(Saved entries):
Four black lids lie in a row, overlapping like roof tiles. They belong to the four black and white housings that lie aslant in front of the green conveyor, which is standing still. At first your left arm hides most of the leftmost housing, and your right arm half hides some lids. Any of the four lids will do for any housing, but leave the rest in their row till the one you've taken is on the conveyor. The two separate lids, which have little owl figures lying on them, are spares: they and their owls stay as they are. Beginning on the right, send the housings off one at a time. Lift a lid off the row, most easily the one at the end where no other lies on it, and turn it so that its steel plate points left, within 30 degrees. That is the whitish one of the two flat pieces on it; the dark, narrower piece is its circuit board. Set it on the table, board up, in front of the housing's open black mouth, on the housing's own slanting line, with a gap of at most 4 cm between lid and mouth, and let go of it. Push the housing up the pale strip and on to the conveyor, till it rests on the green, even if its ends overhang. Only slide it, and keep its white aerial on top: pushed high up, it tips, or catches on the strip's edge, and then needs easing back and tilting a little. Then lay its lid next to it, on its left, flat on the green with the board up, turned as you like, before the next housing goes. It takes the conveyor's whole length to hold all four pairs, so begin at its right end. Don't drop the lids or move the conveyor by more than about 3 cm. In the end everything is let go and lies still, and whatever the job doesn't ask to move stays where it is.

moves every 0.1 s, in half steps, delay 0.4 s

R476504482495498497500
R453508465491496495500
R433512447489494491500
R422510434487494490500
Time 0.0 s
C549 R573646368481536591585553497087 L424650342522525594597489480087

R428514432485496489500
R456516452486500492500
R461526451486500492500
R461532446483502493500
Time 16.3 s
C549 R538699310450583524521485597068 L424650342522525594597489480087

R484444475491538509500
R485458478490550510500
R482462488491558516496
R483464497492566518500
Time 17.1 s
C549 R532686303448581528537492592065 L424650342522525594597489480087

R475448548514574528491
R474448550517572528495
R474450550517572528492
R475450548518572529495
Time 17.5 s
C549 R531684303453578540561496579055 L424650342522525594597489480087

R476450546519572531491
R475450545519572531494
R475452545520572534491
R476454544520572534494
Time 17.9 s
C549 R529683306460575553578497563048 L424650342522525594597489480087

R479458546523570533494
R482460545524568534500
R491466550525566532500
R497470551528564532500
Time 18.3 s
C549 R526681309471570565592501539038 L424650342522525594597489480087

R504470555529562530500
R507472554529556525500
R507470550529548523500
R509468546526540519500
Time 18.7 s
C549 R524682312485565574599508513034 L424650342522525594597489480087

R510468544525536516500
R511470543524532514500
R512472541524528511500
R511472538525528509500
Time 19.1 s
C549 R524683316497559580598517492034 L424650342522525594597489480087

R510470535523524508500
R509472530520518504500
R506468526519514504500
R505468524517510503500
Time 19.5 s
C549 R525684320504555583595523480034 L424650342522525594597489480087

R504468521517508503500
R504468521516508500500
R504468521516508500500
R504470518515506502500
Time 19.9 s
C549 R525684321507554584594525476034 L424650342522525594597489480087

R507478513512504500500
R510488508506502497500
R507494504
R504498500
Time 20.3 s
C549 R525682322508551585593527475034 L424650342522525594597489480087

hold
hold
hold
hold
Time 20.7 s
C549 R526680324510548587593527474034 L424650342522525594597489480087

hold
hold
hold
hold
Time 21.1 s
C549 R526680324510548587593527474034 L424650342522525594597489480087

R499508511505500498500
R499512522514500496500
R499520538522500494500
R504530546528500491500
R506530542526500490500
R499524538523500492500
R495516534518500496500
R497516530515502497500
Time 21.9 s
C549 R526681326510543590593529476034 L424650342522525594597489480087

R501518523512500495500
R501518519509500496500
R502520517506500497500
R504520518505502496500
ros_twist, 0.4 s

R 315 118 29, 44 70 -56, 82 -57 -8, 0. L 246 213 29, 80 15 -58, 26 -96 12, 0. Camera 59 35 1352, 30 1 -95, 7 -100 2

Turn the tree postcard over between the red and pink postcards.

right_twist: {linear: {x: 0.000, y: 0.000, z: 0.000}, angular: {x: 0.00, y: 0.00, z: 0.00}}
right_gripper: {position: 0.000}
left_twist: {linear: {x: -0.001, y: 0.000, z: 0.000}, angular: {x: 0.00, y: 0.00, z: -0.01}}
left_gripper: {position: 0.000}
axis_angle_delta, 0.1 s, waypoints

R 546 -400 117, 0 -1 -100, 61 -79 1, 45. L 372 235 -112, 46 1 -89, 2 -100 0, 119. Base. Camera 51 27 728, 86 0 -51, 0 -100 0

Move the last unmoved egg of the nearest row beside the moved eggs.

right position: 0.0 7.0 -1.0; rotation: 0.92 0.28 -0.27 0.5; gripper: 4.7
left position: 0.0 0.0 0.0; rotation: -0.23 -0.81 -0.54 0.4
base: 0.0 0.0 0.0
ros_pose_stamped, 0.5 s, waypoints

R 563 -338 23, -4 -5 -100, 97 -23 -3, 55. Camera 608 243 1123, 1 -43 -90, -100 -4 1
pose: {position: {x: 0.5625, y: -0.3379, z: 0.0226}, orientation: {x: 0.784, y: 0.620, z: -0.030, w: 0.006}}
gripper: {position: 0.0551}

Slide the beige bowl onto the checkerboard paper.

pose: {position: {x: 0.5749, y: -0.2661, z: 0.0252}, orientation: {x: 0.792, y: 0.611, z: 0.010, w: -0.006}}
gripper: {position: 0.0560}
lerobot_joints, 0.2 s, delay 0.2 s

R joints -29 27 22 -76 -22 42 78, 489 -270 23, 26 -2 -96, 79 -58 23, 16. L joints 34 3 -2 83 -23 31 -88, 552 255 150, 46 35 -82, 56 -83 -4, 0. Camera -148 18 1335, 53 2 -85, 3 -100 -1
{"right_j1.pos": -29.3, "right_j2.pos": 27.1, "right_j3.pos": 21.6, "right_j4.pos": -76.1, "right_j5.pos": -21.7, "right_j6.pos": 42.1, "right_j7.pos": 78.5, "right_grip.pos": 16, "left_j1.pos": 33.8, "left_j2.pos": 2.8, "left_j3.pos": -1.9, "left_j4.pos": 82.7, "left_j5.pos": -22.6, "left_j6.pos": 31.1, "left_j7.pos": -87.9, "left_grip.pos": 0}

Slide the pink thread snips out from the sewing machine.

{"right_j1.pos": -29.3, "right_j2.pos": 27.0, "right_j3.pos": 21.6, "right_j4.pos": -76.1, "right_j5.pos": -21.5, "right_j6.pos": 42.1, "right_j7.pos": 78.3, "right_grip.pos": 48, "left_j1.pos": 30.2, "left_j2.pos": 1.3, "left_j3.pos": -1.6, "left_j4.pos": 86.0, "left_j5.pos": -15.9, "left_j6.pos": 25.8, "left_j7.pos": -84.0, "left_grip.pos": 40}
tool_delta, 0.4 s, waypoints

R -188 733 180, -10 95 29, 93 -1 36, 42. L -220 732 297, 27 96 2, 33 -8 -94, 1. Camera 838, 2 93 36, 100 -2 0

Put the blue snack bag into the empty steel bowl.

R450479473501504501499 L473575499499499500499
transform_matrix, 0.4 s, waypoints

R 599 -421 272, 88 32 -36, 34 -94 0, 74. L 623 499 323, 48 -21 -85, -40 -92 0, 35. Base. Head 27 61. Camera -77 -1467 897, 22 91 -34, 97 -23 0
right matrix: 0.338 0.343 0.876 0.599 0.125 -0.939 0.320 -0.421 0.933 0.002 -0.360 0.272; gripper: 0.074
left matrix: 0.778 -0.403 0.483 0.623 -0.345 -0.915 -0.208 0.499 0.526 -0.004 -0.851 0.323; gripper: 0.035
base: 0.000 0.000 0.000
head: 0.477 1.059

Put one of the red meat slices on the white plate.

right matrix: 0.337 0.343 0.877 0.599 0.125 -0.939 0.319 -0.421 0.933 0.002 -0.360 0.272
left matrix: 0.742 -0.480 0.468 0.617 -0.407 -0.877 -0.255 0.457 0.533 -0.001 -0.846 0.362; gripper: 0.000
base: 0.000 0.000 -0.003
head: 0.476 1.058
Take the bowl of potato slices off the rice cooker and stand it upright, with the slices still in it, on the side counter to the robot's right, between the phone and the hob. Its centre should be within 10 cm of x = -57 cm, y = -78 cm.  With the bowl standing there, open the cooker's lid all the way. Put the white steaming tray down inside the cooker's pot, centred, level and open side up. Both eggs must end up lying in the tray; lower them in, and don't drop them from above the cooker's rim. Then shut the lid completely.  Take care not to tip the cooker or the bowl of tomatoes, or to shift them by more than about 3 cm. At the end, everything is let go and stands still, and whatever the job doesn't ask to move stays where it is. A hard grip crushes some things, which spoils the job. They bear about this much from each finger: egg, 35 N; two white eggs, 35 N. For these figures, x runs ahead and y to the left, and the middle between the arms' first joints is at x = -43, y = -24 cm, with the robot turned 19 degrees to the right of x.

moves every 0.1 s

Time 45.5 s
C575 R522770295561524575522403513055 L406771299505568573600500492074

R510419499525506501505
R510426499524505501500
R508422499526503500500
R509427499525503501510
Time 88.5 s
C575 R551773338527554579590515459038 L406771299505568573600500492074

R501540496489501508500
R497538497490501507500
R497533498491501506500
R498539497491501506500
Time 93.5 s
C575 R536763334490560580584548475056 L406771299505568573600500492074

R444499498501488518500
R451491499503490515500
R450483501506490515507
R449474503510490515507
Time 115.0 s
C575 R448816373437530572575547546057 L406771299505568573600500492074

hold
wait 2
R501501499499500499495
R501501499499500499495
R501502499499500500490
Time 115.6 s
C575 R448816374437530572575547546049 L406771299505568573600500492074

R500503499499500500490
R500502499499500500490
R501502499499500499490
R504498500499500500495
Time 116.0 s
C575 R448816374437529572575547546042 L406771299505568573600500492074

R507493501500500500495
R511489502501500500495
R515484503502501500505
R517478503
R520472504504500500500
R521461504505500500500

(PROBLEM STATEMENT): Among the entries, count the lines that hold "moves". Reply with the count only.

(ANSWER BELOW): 2